Martell luchaba por encontrar las palabras precisas. Quería decir que no pensaba aceptar la derrota, que se iba a quedar aquí, decidido a luchar hasta el martirio si era necesario, a pesar de la orden que le conminaba a cerrar el templo. Sin embargo, el brutal asesinato de su único converso había doblegado su voluntad.

—Apagaré el reactor —dijo con voz hueca.

—Hágalo.

Martell lo desmanteló. Los policías aguardaron, e intercambiaron miradas de complacencia cuando la luz se desvaneció.

—No es una capilla de verdad sin esa luz encendida, ¿verdad, cura? —preguntó el agente.

—No —respondió Martell—. Creo que también voy a cerrar la capilla.

—No ha durado mucho.

—No.

—Míralo, con esas branquias que se agitan —dijo el jefe de policía—. Todo para parecerse a nosotros, ¿y a quién ha engañado? Vamos a darle una lección.

Avanzaron hacia él. Ambos eran hombres corpulentos y fuertes. Martell estaba desarmado, pero no les tenía miedo. Sabía defenderse. Se acercaron a él, dos figuras de pesadilla, grotescamente inhumanas, de ojos brillantes y hendidos, párpados internos que se movían arriba y abajo por efecto de la tensión, narices pequeñas que oscilaban, branquias temblorosas. Martell hizo un esfuerzo para recordarse que era tan monstruoso como ellos; ahora era un transformado. Su hermano.

—Démosle una fiesta de despedida —dijo el agente.

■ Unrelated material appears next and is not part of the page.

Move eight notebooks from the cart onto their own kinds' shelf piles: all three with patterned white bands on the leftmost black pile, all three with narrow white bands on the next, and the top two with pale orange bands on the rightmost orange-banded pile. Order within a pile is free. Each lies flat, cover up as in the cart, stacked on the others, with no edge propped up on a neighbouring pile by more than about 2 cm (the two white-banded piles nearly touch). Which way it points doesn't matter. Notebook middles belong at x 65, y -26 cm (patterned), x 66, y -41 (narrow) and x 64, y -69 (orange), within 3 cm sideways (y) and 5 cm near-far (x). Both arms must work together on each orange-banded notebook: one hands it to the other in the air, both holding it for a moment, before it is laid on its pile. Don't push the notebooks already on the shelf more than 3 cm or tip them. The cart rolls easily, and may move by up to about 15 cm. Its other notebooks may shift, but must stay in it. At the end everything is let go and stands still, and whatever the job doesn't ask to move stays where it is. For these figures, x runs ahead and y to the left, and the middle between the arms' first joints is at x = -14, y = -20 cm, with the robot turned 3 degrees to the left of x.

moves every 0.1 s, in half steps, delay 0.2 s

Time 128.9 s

—Han conseguido su propósito —objetó Martell—. Voy a cerrar la capilla. ¿También necesitan atacarme? ¿De qué tienen miedo? ¿Tan peligrosas son las ideas para ustedes?

Un puño se hundió en la boca de su estómago. Martell se tambaleó, retuvo el aliento y se esforzó en conservar la calma. El canto de una mano golpeó su garganta. Martell la desvió de un manotazo y aferró la muñeca. Se produjo un breve intercambio de iones y el agente se derrumbó, maldiciendo.

—¡Cuidado! ¡Es eléctrico!

—No pretendo hacerles daño —advirtió Martell—. Déjenme salir.

Las manos volaron hacia los cuchillos. Martell esperó. Después, poco a poco, la tensión disminuyó. Los venusinos se hicieron a un lado, como dando la discusión por concluida. Después de todo, habían logrado dar al traste con la misión vorster, y ahora parecían ser reacios a enfrentarse con el misionero derrotado.

—Lárguese de la ciudad, terrícola —masculló el jefe de policía—. Vuelva a su lugar de origen. No vuelva a enredarnos con su religión de pacotilla. No nos interesa ninguna. ¡Fuera!